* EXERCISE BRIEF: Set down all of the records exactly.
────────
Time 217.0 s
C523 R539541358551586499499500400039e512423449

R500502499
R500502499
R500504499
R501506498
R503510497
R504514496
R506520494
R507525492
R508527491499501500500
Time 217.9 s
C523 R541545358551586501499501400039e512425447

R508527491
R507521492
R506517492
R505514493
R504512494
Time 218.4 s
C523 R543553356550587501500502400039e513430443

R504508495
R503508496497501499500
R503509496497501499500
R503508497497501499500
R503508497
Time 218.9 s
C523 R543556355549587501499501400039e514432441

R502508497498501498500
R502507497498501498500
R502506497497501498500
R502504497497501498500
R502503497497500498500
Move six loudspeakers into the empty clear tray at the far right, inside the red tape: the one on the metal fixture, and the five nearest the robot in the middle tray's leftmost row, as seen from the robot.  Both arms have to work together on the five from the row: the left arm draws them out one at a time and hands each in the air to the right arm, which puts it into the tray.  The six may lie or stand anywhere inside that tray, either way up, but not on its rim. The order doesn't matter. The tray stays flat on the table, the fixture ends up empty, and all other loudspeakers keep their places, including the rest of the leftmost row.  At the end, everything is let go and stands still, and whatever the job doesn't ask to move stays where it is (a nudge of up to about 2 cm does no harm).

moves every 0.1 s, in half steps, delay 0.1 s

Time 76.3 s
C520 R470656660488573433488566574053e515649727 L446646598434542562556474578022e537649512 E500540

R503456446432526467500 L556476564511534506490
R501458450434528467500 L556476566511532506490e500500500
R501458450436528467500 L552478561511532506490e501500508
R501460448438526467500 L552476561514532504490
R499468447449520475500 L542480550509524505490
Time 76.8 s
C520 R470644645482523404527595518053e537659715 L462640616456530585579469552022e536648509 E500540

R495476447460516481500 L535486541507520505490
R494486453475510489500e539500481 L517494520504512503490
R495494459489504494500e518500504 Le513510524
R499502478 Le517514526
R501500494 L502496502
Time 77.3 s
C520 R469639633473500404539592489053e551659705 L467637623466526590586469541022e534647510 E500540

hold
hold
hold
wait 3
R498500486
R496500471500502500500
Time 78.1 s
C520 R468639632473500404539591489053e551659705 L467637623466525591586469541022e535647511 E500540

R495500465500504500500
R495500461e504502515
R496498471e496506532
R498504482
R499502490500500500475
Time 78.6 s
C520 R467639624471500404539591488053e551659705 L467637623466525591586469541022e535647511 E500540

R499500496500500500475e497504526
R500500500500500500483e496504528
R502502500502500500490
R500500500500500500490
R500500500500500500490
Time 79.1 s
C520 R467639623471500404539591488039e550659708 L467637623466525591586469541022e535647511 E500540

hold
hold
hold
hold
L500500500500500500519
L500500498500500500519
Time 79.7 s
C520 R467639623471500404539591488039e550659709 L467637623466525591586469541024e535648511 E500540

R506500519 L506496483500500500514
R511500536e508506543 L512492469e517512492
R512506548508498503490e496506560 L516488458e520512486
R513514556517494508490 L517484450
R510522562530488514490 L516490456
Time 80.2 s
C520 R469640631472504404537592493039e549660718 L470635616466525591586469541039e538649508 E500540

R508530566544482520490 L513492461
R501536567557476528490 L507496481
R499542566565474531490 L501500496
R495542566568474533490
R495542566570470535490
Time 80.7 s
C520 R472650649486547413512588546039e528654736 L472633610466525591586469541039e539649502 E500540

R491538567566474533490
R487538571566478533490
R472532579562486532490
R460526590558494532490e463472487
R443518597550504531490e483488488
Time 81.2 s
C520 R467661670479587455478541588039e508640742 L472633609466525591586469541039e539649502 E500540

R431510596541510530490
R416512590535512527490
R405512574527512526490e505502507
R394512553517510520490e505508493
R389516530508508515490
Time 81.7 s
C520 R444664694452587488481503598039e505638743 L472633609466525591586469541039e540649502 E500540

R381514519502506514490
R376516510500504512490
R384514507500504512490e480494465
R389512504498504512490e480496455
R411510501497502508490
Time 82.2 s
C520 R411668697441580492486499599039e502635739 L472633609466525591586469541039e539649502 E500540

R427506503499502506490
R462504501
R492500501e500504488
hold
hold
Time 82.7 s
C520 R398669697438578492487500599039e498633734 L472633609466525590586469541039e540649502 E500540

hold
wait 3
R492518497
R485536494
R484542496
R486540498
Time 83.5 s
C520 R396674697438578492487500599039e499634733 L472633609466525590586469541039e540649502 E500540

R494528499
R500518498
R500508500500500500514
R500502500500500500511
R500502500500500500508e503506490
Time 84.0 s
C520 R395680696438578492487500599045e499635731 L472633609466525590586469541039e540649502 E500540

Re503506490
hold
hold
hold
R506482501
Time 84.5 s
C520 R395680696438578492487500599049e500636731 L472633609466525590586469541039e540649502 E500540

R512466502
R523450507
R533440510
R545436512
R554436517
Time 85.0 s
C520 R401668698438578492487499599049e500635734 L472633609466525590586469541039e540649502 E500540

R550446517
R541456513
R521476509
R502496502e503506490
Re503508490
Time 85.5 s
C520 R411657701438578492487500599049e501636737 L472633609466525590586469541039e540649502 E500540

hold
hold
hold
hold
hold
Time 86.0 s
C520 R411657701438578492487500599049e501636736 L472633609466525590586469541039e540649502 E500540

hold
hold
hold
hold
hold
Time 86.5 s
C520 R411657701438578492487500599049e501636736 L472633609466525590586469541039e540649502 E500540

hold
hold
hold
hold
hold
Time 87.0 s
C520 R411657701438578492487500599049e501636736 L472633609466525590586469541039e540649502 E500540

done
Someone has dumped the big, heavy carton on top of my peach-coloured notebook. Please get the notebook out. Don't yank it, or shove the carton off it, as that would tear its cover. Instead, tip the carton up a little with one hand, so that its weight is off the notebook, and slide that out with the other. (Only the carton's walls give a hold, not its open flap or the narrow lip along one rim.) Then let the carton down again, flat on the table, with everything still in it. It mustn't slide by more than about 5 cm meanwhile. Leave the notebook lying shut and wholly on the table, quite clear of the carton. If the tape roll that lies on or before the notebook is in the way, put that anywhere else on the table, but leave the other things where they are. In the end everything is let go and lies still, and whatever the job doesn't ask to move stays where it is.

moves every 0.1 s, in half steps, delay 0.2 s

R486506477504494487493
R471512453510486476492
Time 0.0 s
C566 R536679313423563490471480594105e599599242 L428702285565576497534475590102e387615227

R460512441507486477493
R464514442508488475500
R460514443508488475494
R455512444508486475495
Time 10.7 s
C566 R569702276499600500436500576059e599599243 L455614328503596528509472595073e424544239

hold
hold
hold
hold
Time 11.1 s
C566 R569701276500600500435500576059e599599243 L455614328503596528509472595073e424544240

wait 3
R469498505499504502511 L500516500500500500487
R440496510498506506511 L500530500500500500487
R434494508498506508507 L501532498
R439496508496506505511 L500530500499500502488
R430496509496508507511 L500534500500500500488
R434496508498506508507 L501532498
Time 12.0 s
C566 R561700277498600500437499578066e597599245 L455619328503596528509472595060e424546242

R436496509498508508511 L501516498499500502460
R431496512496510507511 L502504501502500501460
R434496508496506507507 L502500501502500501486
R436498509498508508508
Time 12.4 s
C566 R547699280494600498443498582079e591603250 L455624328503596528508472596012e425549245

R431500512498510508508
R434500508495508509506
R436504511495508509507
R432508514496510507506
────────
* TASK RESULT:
Time 217.0 s
C523 R539541358551586499499500400039e512423449

R500502499
R500502499
R500504499
R501506498
R503510497
R504514496
R506520494
R507525492
R508527491499501500500
Time 217.9 s
C523 R541545358551586501499501400039e512425447

R508527491
R507521492
R506517492
R505514493
R504512494
Time 218.4 s
C523 R543553356550587501500502400039e513430443

R504508495
R503508496497501499500
R503509496497501499500
R503508497497501499500
R503508497
Time 218.9 s
C523 R543556355549587501499501400039e514432441

R502508497498501498500
R502507497498501498500
R502506497497501498500
R502504497497501498500
R502503497497500498500
Move six loudspeakers into the empty clear tray at the far right, inside the red tape: the one on the metal fixture, and the five nearest the robot in the middle tray's leftmost row, as seen from the robot.  Both arms have to work together on the five from the row: the left arm draws them out one at a time and hands each in the air to the right arm, which puts it into the tray.  The six may lie or stand anywhere inside that tray, either way up, but not on its rim. The order doesn't matter. The tray stays flat on the table, the fixture ends up empty, and all other loudspeakers keep their places, including the rest of the leftmost row.  At the end, everything is let go and stands still, and whatever the job doesn't ask to move stays where it is (a nudge of up to about 2 cm does no harm).

moves every 0.1 s, in half steps, delay 0.1 s

Time 76.3 s
C520 R470656660488573433488566574053e515649727 L446646598434542562556474578022e537649512 E500540

R503456446432526467500 L556476564511534506490
R501458450434528467500 L556476566511532506490e500500500
R501458450436528467500 L552478561511532506490e501500508
R501460448438526467500 L552476561514532504490
R499468447449520475500 L542480550509524505490
Time 76.8 s
C520 R470644645482523404527595518053e537659715 L462640616456530585579469552022e536648509 E500540

R495476447460516481500 L535486541507520505490
R494486453475510489500e539500481 L517494520504512503490
R495494459489504494500e518500504 Le513510524
R499502478 Le517514526
R501500494 L502496502
Time 77.3 s
C520 R469639633473500404539592489053e551659705 L467637623466526590586469541022e534647510 E500540

hold
hold
hold
wait 3
R498500486
R496500471500502500500
Time 78.1 s
C520 R468639632473500404539591489053e551659705 L467637623466525591586469541022e535647511 E500540

R495500465500504500500
R495500461e504502515
R496498471e496506532
R498504482
R499502490500500500475
Time 78.6 s
C520 R467639624471500404539591488053e551659705 L467637623466525591586469541022e535647511 E500540

R499500496500500500475e497504526
R500500500500500500483e496504528
R502502500502500500490
R500500500500500500490
R500500500500500500490
Time 79.1 s
C520 R467639623471500404539591488039e550659708 L467637623466525591586469541022e535647511 E500540

hold
hold
hold
hold
L500500500500500500519
L500500498500500500519
Time 79.7 s
C520 R467639623471500404539591488039e550659709 L467637623466525591586469541024e535648511 E500540

R506500519 L506496483500500500514
R511500536e508506543 L512492469e517512492
R512506548508498503490e496506560 L516488458e520512486
R513514556517494508490 L517484450
R510522562530488514490 L516490456
Time 80.2 s
C520 R469640631472504404537592493039e549660718 L470635616466525591586469541039e538649508 E500540

R508530566544482520490 L513492461
R501536567557476528490 L507496481
R499542566565474531490 L501500496
R495542566568474533490
R495542566570470535490
Time 80.7 s
C520 R472650649486547413512588546039e528654736 L472633610466525591586469541039e539649502 E500540

R491538567566474533490
R487538571566478533490
R472532579562486532490
R460526590558494532490e463472487
R443518597550504531490e483488488
Time 81.2 s
C520 R467661670479587455478541588039e508640742 L472633609466525591586469541039e539649502 E500540

R431510596541510530490
R416512590535512527490
R405512574527512526490e505502507
R394512553517510520490e505508493
R389516530508508515490
Time 81.7 s
C520 R444664694452587488481503598039e505638743 L472633609466525591586469541039e540649502 E500540

R381514519502506514490
R376516510500504512490
R384514507500504512490e480494465
R389512504498504512490e480496455
R411510501497502508490
Time 82.2 s
C520 R411668697441580492486499599039e502635739 L472633609466525591586469541039e539649502 E500540

R427506503499502506490
R462504501
R492500501e500504488
hold
hold
Time 82.7 s
C520 R398669697438578492487500599039e498633734 L472633609466525590586469541039e540649502 E500540

hold
wait 3
R492518497
R485536494
R484542496
R486540498
Time 83.5 s
C520 R396674697438578492487500599039e499634733 L472633609466525590586469541039e540649502 E500540

R494528499
R500518498
R500508500500500500514
R500502500500500500511
R500502500500500500508e503506490
Time 84.0 s
C520 R395680696438578492487500599045e499635731 L472633609466525590586469541039e540649502 E500540

Re503506490
hold
hold
hold
R506482501
Time 84.5 s
C520 R395680696438578492487500599049e500636731 L472633609466525590586469541039e540649502 E500540

R512466502
R523450507
R533440510
R545436512
R554436517
Time 85.0 s
C520 R401668698438578492487499599049e500635734 L472633609466525590586469541039e540649502 E500540

R550446517
R541456513
R521476509
R502496502e503506490
Re503508490
Time 85.5 s
C520 R411657701438578492487500599049e501636737 L472633609466525590586469541039e540649502 E500540

hold
hold
hold
hold
hold
Time 86.0 s
C520 R411657701438578492487500599049e501636736 L472633609466525590586469541039e540649502 E500540

hold
hold
hold
hold
hold
Time 86.5 s
C520 R411657701438578492487500599049e501636736 L472633609466525590586469541039e540649502 E500540

hold
hold
hold
hold
hold
Time 87.0 s
C520 R411657701438578492487500599049e501636736 L472633609466525590586469541039e540649502 E500540

done
Someone has dumped the big, heavy carton on top of my peach-coloured notebook. Please get the notebook out. Don't yank it, or shove the carton off it, as that would tear its cover. Instead, tip the carton up a little with one hand, so that its weight is off the notebook, and slide that out with the other. (Only the carton's walls give a hold, not its open flap or the narrow lip along one rim.) Then let the carton down again, flat on the table, with everything still in it. It mustn't slide by more than about 5 cm meanwhile. Leave the notebook lying shut and wholly on the table, quite clear of the carton. If the tape roll that lies on or before the notebook is in the way, put that anywhere else on the table, but leave the other things where they are. In the end everything is let go and lies still, and whatever the job doesn't ask to move stays where it is.

moves every 0.1 s, in half steps, delay 0.2 s

R486506477504494487493
R471512453510486476492
Time 0.0 s
C566 R536679313423563490471480594105e599599242 L428702285565576497534475590102e387615227

R460512441507486477493
R464514442508488475500
R460514443508488475494
R455512444508486475495
Time 10.7 s
C566 R569702276499600500436500576059e599599243 L455614328503596528509472595073e424544239

hold
hold
hold
hold
Time 11.1 s
C566 R569701276500600500435500576059e599599243 L455614328503596528509472595073e424544240

wait 3
R469498505499504502511 L500516500500500500487
R440496510498506506511 L500530500500500500487
R434494508498506508507 L501532498
R439496508496506505511 L500530500499500502488
R430496509496508507511 L500534500500500500488
R434496508498506508507 L501532498
Time 12.0 s
C566 R561700277498600500437499578066e597599245 L455619328503596528509472595060e424546242

R436496509498508508511 L501516498499500502460
R431496512496510507511 L502504501502500501460
R434496508496506507507 L502500501502500501486
R436498509498508508508
Time 12.4 s
C566 R547699280494600498443498582079e591603250 L455624328503596528508472596012e425549245

R431500512498510508508
R434500508495508509506
R436504511495508509507
R432508514496510507506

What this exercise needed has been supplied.